At stakeholder child sexual exploitation meetings, it was found that focus was given to drug issues, but CSE was sidelined.
There were also many problems with intelligence-gathering and sharing across departments.
On some perpetrators, there “appeared to have been no vehicle checks on these individuals, no cross-border intelligence and no requests to staff to target them.”
The updated summary also notes that investigators identified some positives from officers.
“There was evidence that certain officers did act on some intelligence and conduct operations, some of which resulted in convictions,” notably Operation Central in 2008 that led to the first convictions of an abuse network in Rotherham amid the scandal.
The IOPC also said that there was 'no indication' that senior officers in South Yorkshire Police 'may have committed a criminal offence or behaved in a manner which would justify the bringing of disciplinary proceedings'
|SOUTH YORKSHIRE POLICE
The summary found that the failure to protect children in Rotherham “was a systemic organisational failure, as opposed to the failings of individuals.”
When the IOPC shared its findings in 2021 with SYP, the force disagreed with the decision to uphold the complaint against senior officers, pointing to the evidence of some positive action.
Jayne Senior, a key Rotherham whistleblower awarded an MBE after the scandal emerged, told GB News: “This report is the only report throughout all of Rotherham that proves that they knew what was happening and did nothing.”
Alongside former strategic drugs analyst Angie Heal, Senior put in the complaint against senior officers in 2017.
She told the People’s Channel that she had been fighting for over a decade for the truth to come out.
GB News can today reveal that the decision to release an updated summary comes after the South Yorkshire Mayor Oliver Coppard applied significant pressure to the IOPC during meetings about the report.
Sources familiar with the meetings said that on one occasion, when Mr Coppard was told that he could not see the report, he replied that he had greater authority than them.
Rotherham MP Sarah Champion has reacted to the updated summary by calling on the National Crime Agency inquiry into abuse networks to include policing cover-ups.
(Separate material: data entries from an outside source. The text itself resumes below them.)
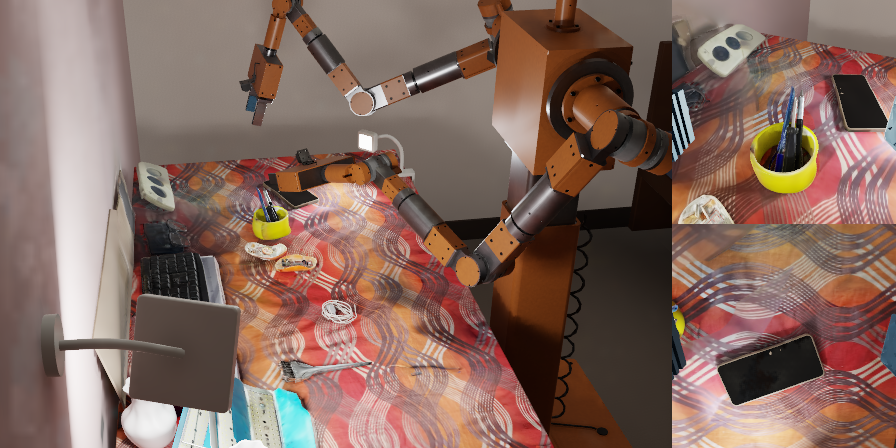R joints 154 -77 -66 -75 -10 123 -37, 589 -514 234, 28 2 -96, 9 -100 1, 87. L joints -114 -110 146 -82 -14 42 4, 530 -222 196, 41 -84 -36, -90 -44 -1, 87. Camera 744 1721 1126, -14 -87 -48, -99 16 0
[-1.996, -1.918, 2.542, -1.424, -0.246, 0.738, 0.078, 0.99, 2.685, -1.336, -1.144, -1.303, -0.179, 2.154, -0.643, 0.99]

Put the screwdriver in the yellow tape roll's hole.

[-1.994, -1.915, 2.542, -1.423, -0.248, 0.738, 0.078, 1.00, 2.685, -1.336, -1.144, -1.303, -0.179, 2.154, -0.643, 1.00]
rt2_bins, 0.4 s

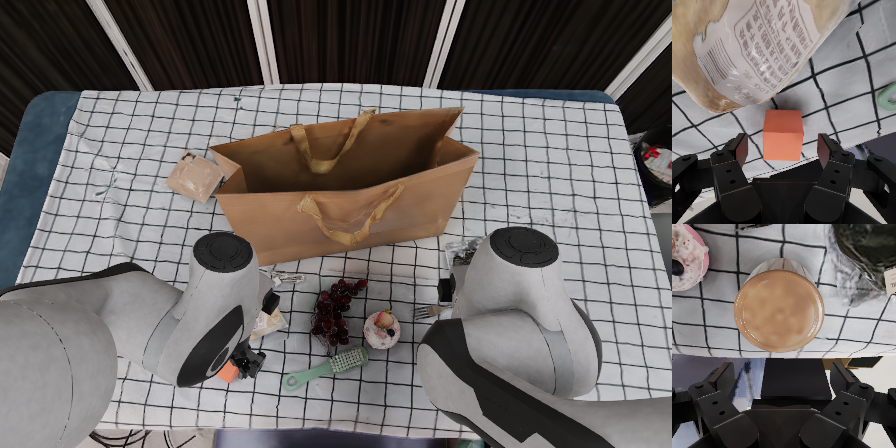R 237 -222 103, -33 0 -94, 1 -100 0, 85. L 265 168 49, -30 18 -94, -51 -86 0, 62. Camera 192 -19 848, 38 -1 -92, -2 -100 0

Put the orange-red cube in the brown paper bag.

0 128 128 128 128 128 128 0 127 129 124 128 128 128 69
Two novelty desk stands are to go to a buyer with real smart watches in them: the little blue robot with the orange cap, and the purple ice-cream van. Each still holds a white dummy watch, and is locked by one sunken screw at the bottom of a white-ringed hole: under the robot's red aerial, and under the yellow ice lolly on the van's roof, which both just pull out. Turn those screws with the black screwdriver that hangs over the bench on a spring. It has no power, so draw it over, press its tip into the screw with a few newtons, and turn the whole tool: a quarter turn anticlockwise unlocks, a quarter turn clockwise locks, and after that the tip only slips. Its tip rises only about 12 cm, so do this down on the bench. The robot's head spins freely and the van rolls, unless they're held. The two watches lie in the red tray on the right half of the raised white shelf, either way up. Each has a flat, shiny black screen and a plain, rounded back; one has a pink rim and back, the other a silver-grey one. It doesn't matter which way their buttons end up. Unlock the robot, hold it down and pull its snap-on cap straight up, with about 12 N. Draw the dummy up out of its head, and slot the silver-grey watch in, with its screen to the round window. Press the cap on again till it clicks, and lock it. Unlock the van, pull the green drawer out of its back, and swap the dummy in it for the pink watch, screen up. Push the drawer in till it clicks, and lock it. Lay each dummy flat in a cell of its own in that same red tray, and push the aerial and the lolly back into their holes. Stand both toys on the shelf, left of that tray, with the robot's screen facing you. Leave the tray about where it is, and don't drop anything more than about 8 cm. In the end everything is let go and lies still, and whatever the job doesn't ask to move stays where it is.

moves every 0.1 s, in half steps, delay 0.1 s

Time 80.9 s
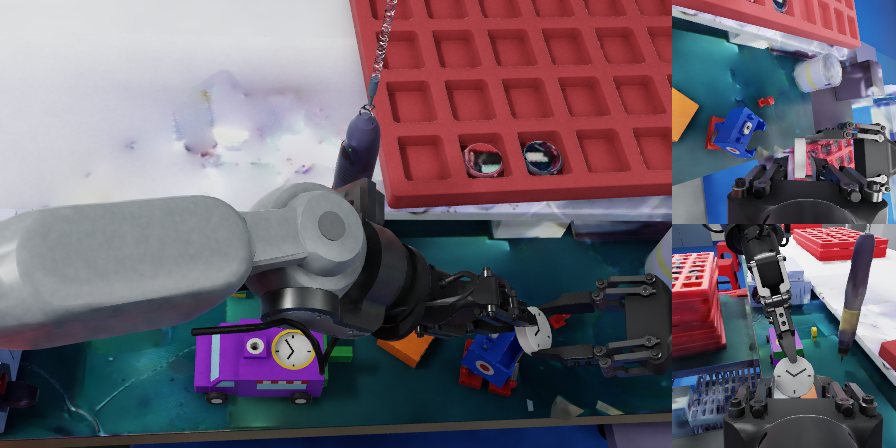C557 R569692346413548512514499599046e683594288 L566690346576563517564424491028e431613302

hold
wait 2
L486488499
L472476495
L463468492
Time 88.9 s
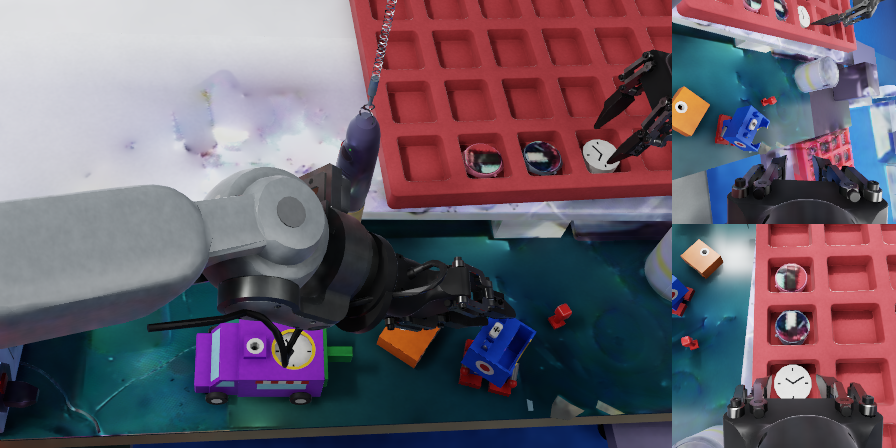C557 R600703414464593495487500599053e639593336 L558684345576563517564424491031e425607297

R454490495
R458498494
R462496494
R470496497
The Labour MP said: "So what happens now? Who do you complain to when you don’t believe the complaints body has carried out its job?
"Well, I will be raising my concerns with the new Police Minister - just as I did with the last. The new @NCA_UK investigation must include police cover-up in its remit."
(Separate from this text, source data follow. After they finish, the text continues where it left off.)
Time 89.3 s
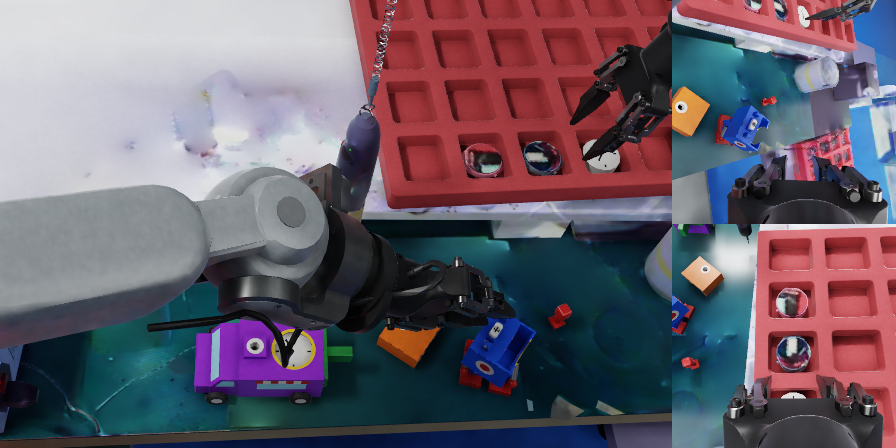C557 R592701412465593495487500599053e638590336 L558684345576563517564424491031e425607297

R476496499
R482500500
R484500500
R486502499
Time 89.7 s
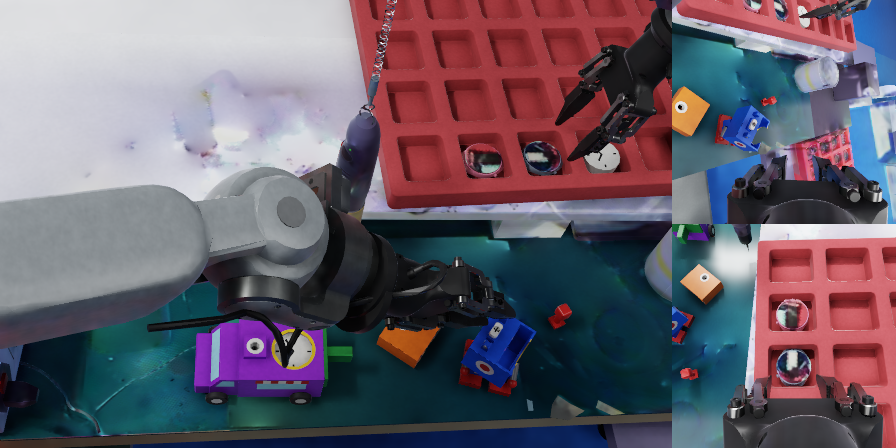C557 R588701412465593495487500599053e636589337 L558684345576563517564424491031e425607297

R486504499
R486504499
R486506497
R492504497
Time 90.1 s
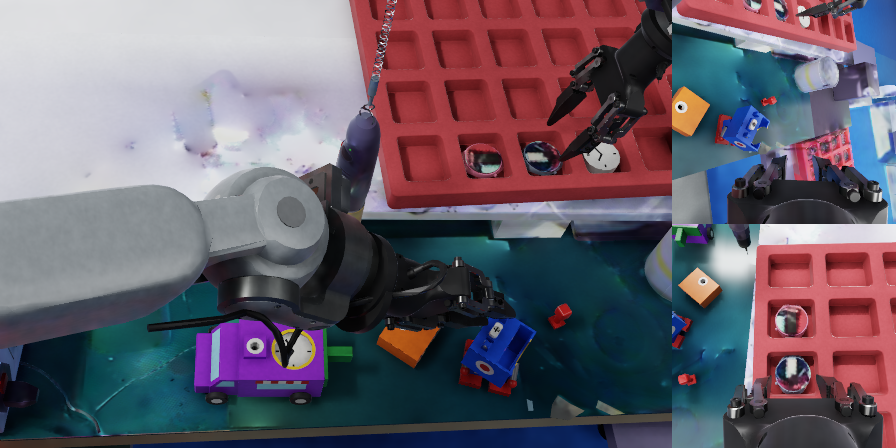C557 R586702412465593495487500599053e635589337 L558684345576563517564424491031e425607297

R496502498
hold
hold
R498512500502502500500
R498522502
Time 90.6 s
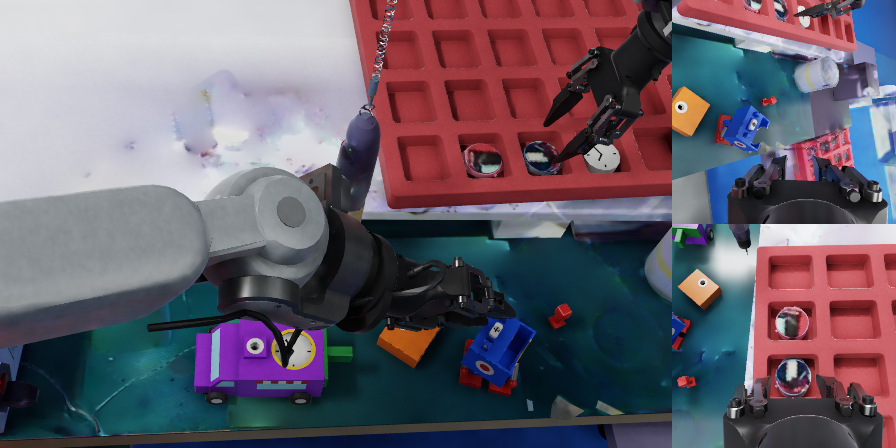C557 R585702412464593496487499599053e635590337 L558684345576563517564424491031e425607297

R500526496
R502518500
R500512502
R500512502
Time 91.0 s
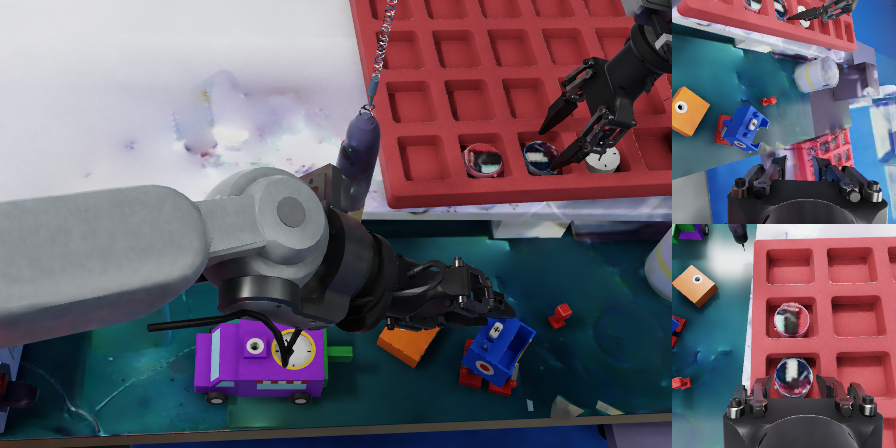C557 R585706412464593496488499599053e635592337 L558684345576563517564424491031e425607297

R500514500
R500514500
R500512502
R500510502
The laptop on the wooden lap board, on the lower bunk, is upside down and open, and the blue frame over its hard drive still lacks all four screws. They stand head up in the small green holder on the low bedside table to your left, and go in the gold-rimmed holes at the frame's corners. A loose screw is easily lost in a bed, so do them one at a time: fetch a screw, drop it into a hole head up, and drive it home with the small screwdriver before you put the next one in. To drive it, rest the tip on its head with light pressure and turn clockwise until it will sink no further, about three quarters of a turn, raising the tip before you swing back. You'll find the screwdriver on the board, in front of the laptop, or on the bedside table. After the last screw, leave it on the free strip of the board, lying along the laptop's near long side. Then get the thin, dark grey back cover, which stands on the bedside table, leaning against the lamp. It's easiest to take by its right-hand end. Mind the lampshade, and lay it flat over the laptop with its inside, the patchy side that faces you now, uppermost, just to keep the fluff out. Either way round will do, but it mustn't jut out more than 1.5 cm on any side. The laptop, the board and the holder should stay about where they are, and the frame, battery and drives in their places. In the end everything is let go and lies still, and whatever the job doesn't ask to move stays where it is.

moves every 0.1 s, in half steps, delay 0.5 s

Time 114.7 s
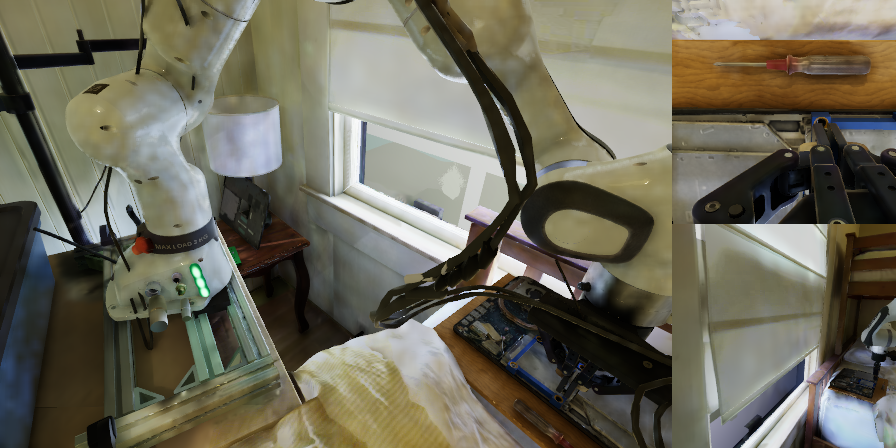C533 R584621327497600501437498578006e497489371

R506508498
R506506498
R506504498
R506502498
A spokesman for South Yorkshire Police said: "Operation Amazon was one of 93 strands of Operation Linden, the outcome of which was published in 2022.
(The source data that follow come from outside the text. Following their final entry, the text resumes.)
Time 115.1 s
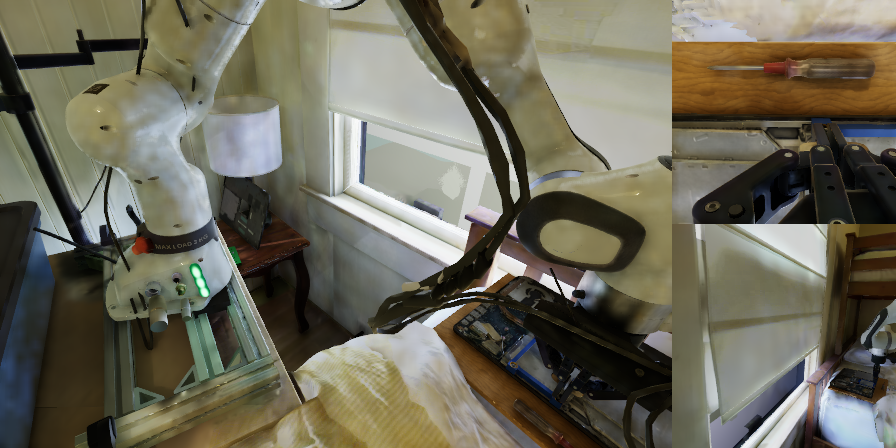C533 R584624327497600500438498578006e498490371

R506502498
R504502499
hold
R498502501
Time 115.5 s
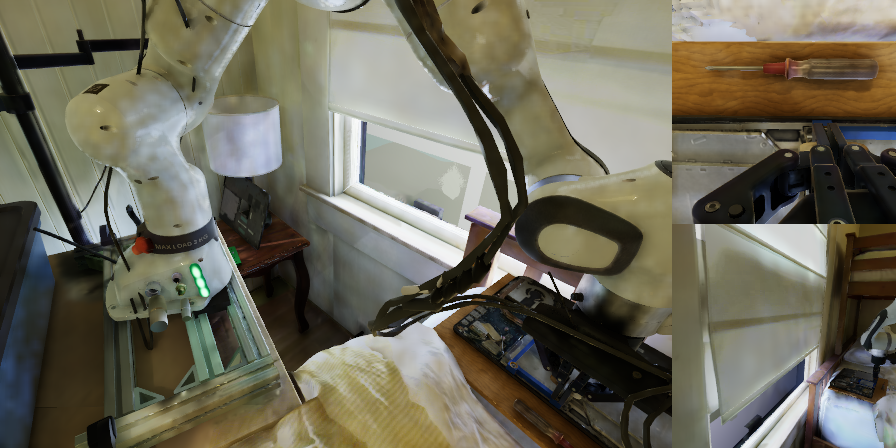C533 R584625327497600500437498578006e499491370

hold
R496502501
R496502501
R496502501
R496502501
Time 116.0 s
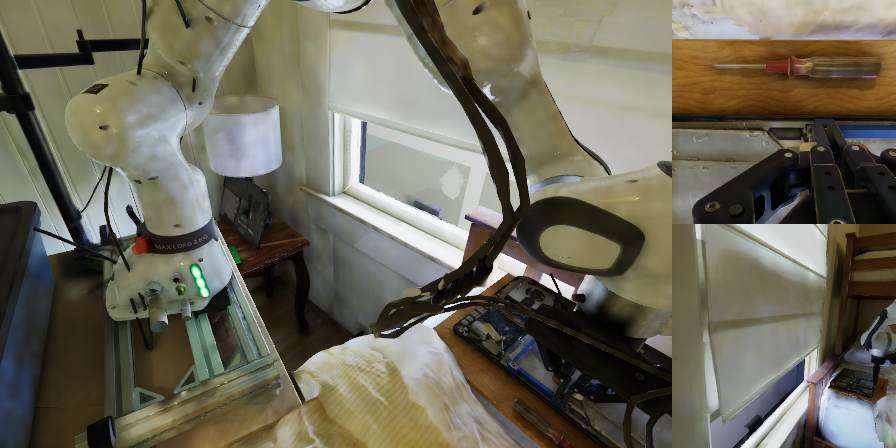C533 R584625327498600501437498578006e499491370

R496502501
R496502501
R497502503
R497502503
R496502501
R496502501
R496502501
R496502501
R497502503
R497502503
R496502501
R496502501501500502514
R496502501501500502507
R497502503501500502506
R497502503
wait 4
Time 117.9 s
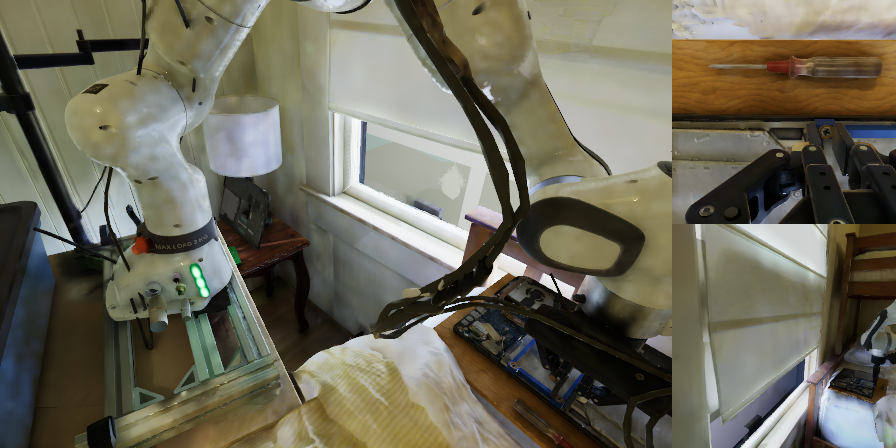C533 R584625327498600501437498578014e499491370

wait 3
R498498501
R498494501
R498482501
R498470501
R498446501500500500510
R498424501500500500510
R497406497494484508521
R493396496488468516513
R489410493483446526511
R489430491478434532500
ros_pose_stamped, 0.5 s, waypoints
"At the time, SYP accepted the vast majority of the Operation Linden findings but disagreed with the decision to uphold the Operation Amazon complaint on the basis that the finding did not name any officers who had failed in their statutory duty.
"The force acknowledges and respects the IOPC’s decision.
South Yorkshire Police has accepted and apologised for the failure to safeguard vulnerable young people in Rotherham against CSE in the 1990s and 2000s.
"We remain committed to ensuring that the organisation and officers of today are the best they can be at preventing harm."